Mulling the possibilities over, I made it to the office in no time. As I pulled in, I noticed that the old Ford Escort that Mr. Ellison drove when he hadn't found a ride with one of his friends was in the parking lot. I caught myself smiling at the sight.
The guy just grew on a person.
I fumbled with my keys, then unlocked and opened the door. When I looked up, as the door closed behind me, balancing my briefcase, purse, coffee, and the bag of donuts, the first thing I noticed was the alligator tail pointing at me.
The rest of the alligator was very much attached.
37
The second thing I noticed, while I stood frozen on the spot, was Mr. Ellison standing on top of the reception desk, waving his arms and jumping up and down. "You need to get out of here while I keep its attention," he whispered.
The alligator swished its tail, and I fought to keep the scream boiling up in my chest from escaping my throat. "Why are we whispering? Did you call 911?" I whispered back, wondering – in the part of my mind that wasn't shrieking — how a six-foot long alligator had gotten in my office.
"Be calm, be calm, be calm," I whispered to myself. "Alligators are slow and ponderous."
The alligator whipped its head around and fixed its beady eye on me. I couldn't help it. I shrieked at the top of my lungs. Being up close and personal with an alligator had never been at the top of my wish list.
"Get out, get out, you damn fool," Mr. Ellison yelled at me.
I dropped everything but my coffee and edged toward the reception desk. My brain had shut down, but somehow it seemed wrong to leave Mr. Ellison here alone with the deadly creature. I could . . . . I could throw my coffee at it.
Maybe alligators are allergic to lattes.
Maybe I'm just an idiot.
The alligator scuttled around until it faced me, and I shrieked again and threw my coffee at it. Then I hurtled up over Max's office chair and climbed on top of the three-drawer filing cabinet, banging my knee on the drawer and wrenching my injured shoulder. The alligator was right behind me and snapped at empty air as I yanked my legs up behind me. "Ow!" I shouted.
"Did it get you?" Mr. Ellison asked.
"No, I hurt my shoulder. Can you reach the phone?" The phone lay on the floor in front of the desk, so the desk itself would be between Mr. Ellison and the alligator if he could jump down and get it. Of course, he was seventy-three years old and not exactly in shape for all this jumping and climbing.
The alligator did a sort of half-jump thing and snapped at the empty air between it and me and caught a corner of Max's chair in its jaws on the way down. It made a horrible growling noise and rolled over and over with the chair in a blur of greenish-gray lumps, then finally let go.
I tried to breathe, but I couldn't seem to get my lungs to inflate. Plus, it smelled a lot like rotting fish in my office. Not exactly an air-freshener quality aroma.
Mr.

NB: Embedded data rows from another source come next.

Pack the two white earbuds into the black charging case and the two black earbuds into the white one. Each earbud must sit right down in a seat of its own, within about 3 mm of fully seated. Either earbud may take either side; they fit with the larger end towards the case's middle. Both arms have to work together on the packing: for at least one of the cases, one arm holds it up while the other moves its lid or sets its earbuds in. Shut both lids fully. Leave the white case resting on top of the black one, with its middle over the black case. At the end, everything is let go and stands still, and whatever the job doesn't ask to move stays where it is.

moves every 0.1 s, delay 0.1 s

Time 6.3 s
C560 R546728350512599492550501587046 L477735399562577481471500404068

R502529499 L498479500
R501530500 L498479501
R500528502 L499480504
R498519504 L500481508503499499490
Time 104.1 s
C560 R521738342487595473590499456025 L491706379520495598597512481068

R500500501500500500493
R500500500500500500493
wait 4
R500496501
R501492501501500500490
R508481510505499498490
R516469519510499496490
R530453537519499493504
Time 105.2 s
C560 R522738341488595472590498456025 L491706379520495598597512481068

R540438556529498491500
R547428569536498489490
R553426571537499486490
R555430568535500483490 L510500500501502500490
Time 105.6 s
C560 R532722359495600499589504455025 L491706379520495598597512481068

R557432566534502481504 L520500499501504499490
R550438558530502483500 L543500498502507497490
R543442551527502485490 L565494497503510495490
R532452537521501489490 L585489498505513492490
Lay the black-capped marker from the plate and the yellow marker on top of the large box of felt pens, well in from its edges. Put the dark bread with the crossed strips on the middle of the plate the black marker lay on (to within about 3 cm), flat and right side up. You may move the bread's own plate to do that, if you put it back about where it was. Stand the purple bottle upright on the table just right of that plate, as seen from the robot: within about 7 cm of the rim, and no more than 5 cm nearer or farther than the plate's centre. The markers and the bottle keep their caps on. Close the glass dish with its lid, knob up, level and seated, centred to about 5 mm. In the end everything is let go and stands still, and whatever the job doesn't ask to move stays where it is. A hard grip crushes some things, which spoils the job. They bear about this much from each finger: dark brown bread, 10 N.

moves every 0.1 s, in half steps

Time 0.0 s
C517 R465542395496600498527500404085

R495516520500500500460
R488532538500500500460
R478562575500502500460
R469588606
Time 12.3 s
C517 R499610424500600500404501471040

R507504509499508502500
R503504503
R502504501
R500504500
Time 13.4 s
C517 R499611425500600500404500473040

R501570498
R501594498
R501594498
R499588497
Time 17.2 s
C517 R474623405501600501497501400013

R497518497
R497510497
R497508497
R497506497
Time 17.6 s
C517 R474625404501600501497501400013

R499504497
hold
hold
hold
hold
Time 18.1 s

Ellison and I both stared at what was left of the chair, then looked at each other. "Use your cell phone, girlie," he gasped.
"I . . . oh, crap," I said, then pointed to my purse, lying on the floor by the door. "It's over there. Mr. Alligator might not let me climb over him to get it. And – what the heck isthat?" I stared at the message painted on the wall next to the door.
GO HOME, YANKEY
38
"Great. I'm being threatened by the spelling-challenged," I mumbled.
Mr. Ellison gritted his teeth. "I can't believe you're making jokes at a time like this. Okay, it's up to me, I guess. I better get paid extra for this. Make some noise and keep its attention, will ya?"
I sucked in a deep breath and started yelling, on purpose this time. "Hey, alligator! Look here! Yummy lawyer to eat. That sounds like a joke, doesn't it? Hey alligator! I see why people turn you into purses, now, you big stupid monster."
It crouched there on the floor, glaring at me with its beady eyes. Maybe it didn't like to be insulted. That purse crack had been kind of mean.
I snuck a glance at Mr. Ellison, who had made it down to the floor. He grabbed the phone and climbed back up. The alligator must have heard a noise, because it whipped its head around and started scuttling after fresh prey. I yelled and waved my arms, but it ignored me, so I took another deep breath and did the stupidest thing I'd ever done in my life.
I jumped back off the filing cabinet.
"Here I am! Come get me! Leave the bony old man alone. He'd be tough to eat, anyway. Come get me, fish breath." I ran to the other side of the room, banging the metal filing cabinets on the way, watching the alligator as it swung its enormous head back and forth between Mr. Ellison and me. Mr. Ellison used the few moments to heave himself back on top of the reception desk, yelling at me the whole time.
"Stupid female! I thought you were okay for a lawyer, but here you go and do the damndest fool thing I've ever seen. Get back on the filing cabinet before I lose you, too," he barked.